Так это произошло. А теперь Щеткин сидит за моим столом, там, где час назад сидел Эдик. Щеткин написал заявление на своего ученика, ходил к полковнику, полковник направил его ко мне. Математик оскорблен: как же, приходится объясняться с каким-то лейтенантом милиции! «Вы можете считать, что сами себе кинули в окно камень», — вот что я ему сказала. Он пообещал пожаловаться в горком партии. Пусть идет. Если после того, как с ним познакомятся в горкоме партии, Щеткина оставят на преподавательской работе, — может считать, что ему повезло.

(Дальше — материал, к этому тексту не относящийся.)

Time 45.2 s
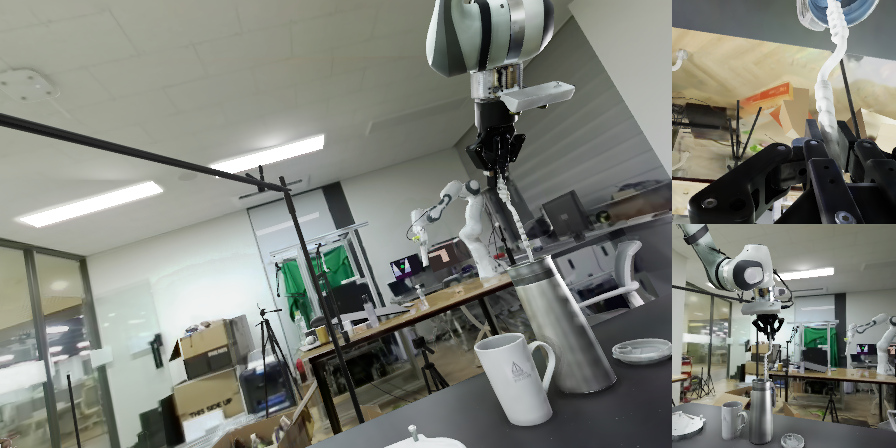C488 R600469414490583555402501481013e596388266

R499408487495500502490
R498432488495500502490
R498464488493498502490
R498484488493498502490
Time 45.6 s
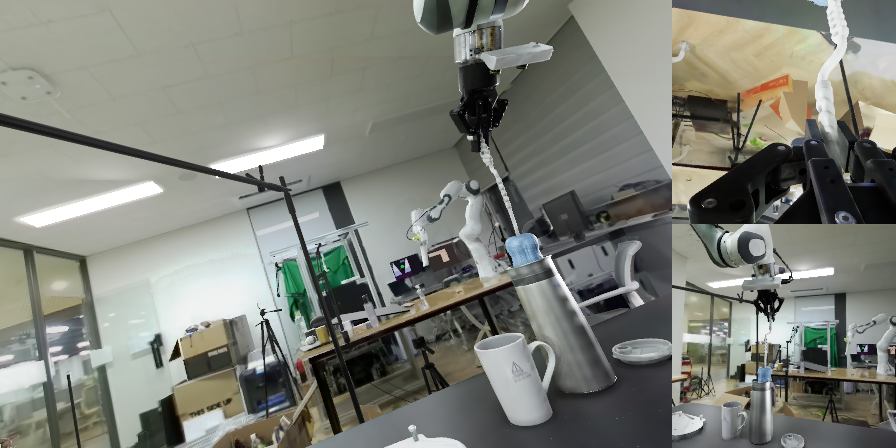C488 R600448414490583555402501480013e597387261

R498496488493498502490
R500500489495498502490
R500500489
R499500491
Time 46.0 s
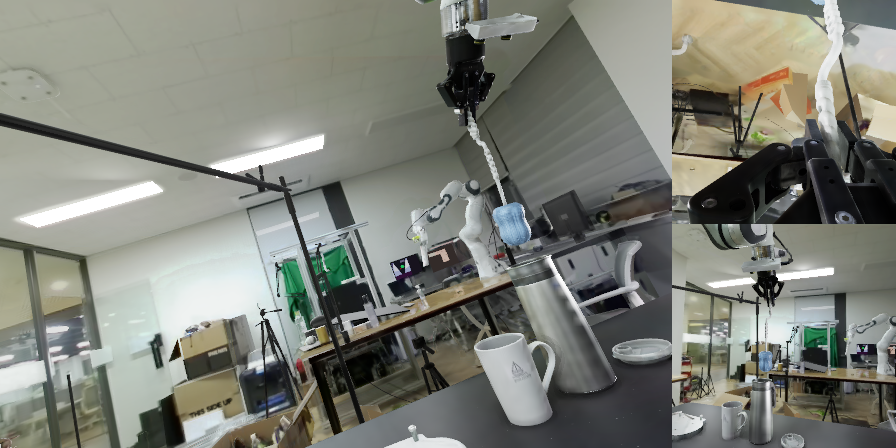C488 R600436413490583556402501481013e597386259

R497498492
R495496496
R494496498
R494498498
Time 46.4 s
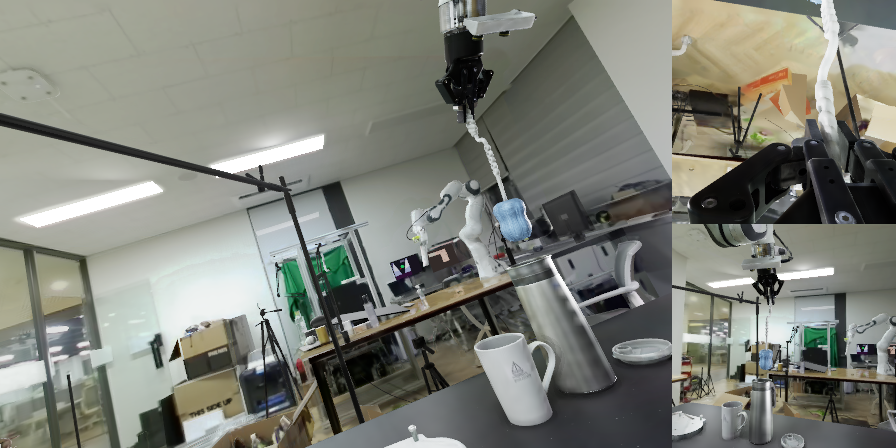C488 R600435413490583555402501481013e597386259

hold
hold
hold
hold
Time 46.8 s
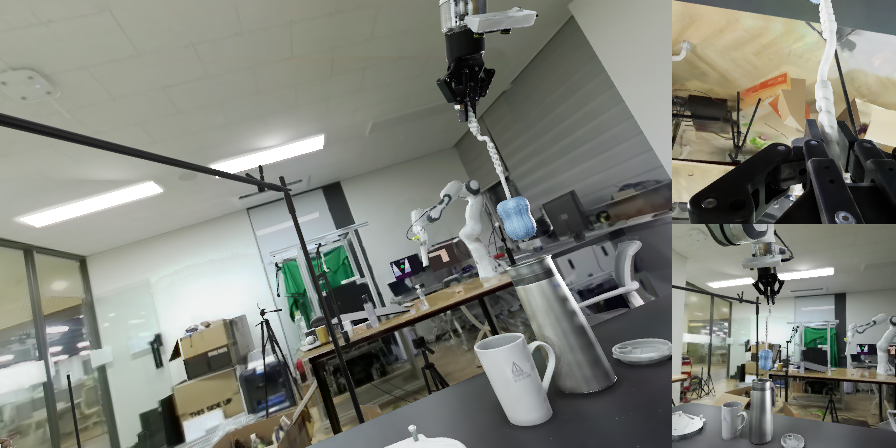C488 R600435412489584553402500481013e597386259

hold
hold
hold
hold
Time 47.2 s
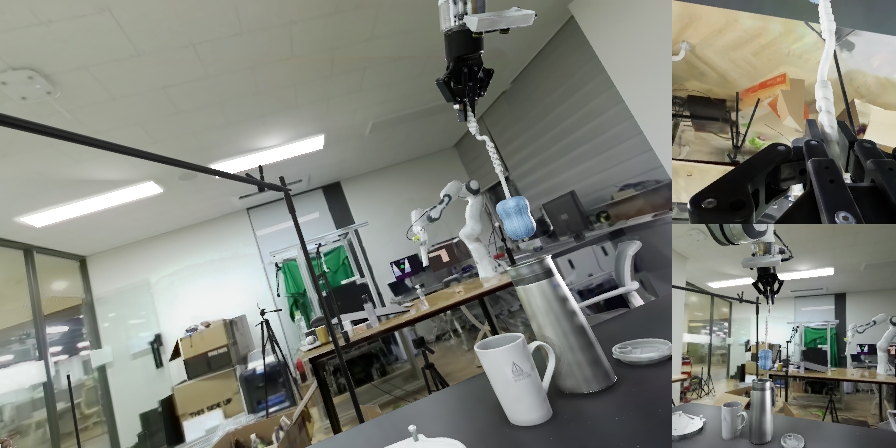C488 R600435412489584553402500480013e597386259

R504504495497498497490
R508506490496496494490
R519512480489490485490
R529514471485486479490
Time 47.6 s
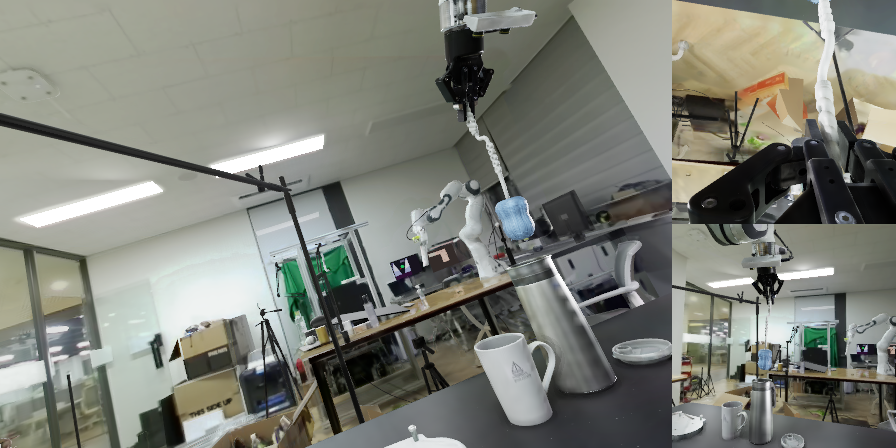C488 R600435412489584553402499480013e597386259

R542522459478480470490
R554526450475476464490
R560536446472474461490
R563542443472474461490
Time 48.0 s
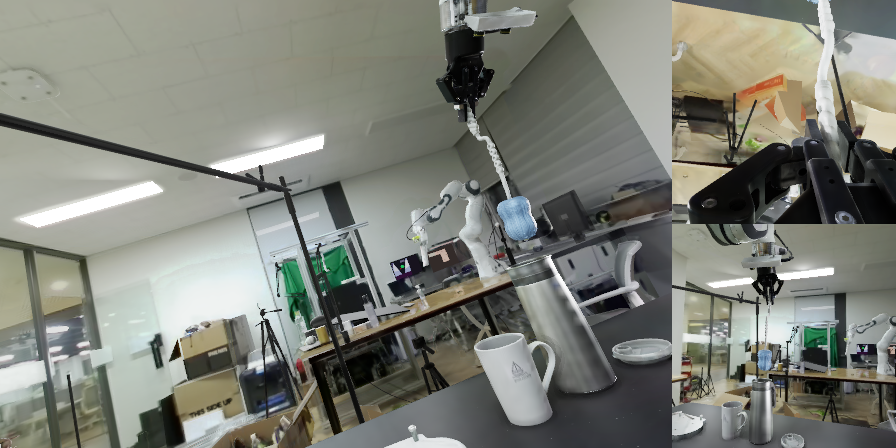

Я все-таки продолжаю беседу. Будет или не будет толк, а я должна высказать ему все.
— Вы не уважаете своих учеников. Как вы можете работать с ребятами, если не считаетесь с их человеческим достоинством?

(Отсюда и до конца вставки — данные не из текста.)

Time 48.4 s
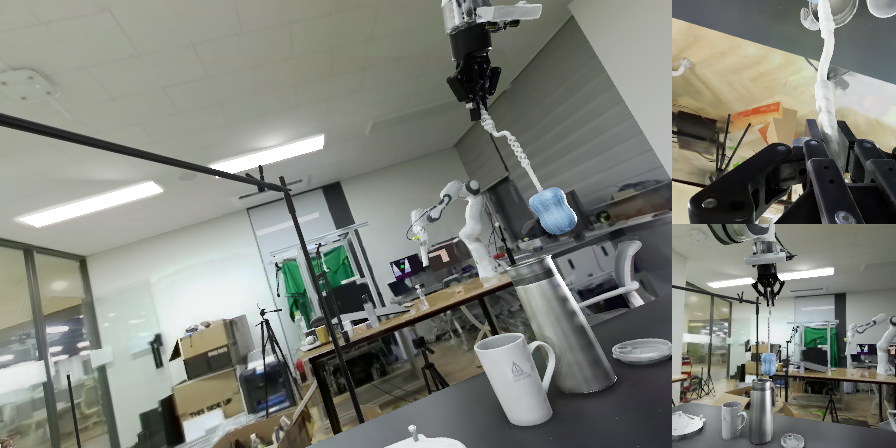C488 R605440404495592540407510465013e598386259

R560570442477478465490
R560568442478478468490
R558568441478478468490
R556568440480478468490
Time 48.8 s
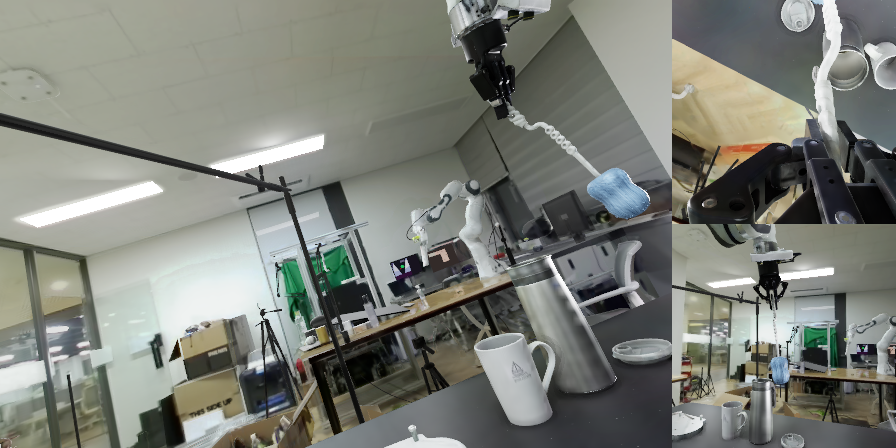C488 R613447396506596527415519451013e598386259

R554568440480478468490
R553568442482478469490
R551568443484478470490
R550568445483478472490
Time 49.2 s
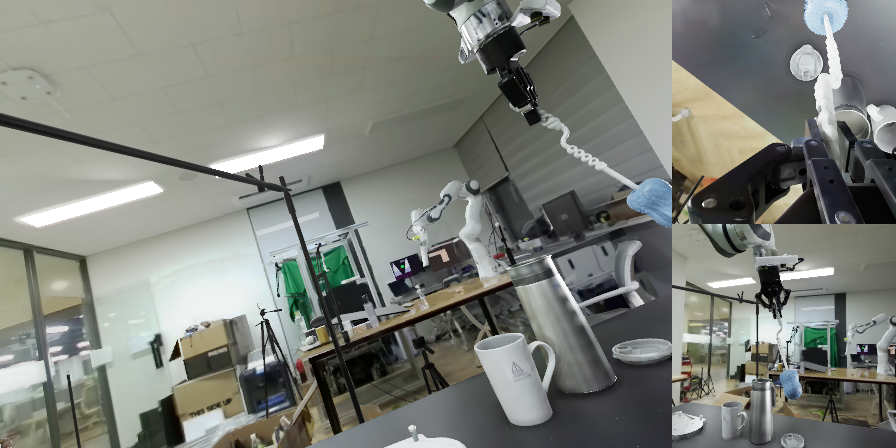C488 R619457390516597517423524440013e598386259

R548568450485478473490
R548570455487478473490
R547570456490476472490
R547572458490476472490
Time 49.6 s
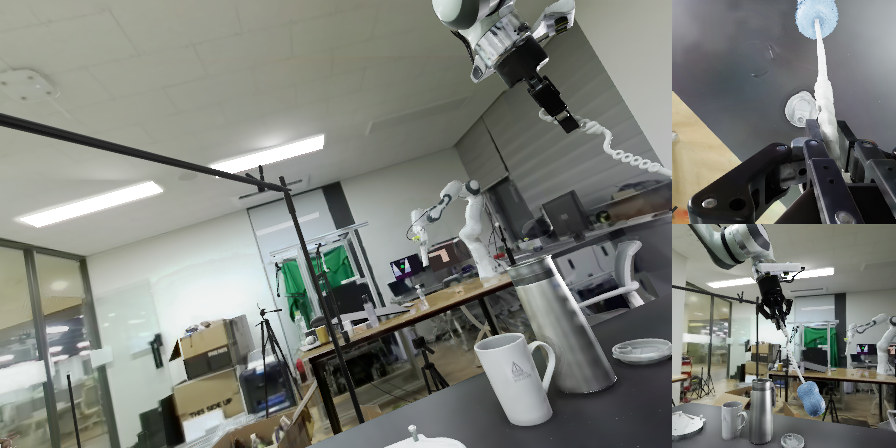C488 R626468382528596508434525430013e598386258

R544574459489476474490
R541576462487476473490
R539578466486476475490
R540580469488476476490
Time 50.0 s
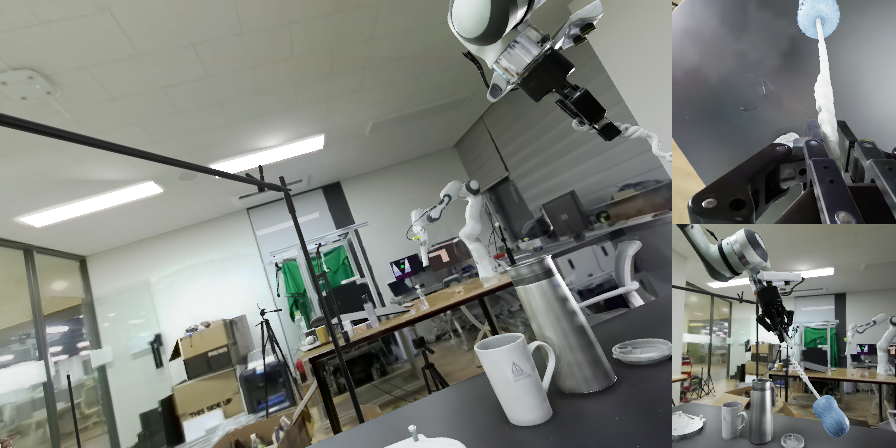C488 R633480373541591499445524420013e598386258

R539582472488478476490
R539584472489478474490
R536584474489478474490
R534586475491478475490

— У меня их больше ста человек. Если я стану перед каждым делать реверансы…
— При чем тут реверансы? Но ведь подростки очень впечатлительны, они горячо реагируют на каждое слово. А вы оскорбили Эдика.
— Поражаюсь, — опять хватаясь за свой острый подбородок, иронически произносит Щеткин. — Поражаюсь вашему отношению… Милиция защищает хулигана и готова обвинить меня. Разболтанный мальчишка выбил в моем доме стекло, мало того — чуть не убил моего ребенка, а мне устраивают допросы и читают наставления. — Голос его вдруг срывается на крик. — Это безобразие! Это хамство! Я буду жаловаться, вы не смеете оставить безнаказанным…
— Перестаньте кричать!
— Что? — теперь очень тихо спрашивает Щеткин. — Вы еще повышаете на меня голос?
— Повышаю. Потому что иначе вы бы меня не услышали. Я вовсе не защищаю Эдика. Но если бы вы вели себя тактично, как подобает педагогу, этого вообще не случилось бы. Вот о чем вы должны подумать.
— Давно мечтал услышать милицейские поучения, — с наивозможным ехидством говорит Щеткин. — Но полагаю, что с меня вполне довольно. Сожалею о потерянном времени.
Он сказал еще несколько фраз в том же духе и удалился.
12
Я обещала Эдику быть на заседании комитета комсомола. Прихожу в школу пораньше, мне хочется поговорить с завучем. Удачно: Павел Михайлович один, проверяет тетради. Он встал мне навстречу, пододвинул стул, улыбнулся.
— У вас сердитый вид, товарищ лейтенант. Переживаете за Нилова?
— Переживаю. Я говорила со Щеткиным. Он же злой, Павел Михайлович. Вы понимаете: просто зол на весь мир. Как может такой человек работать преподавателем?
— В анкете нет графы, зол или добр. Нет, Вера Андреевна.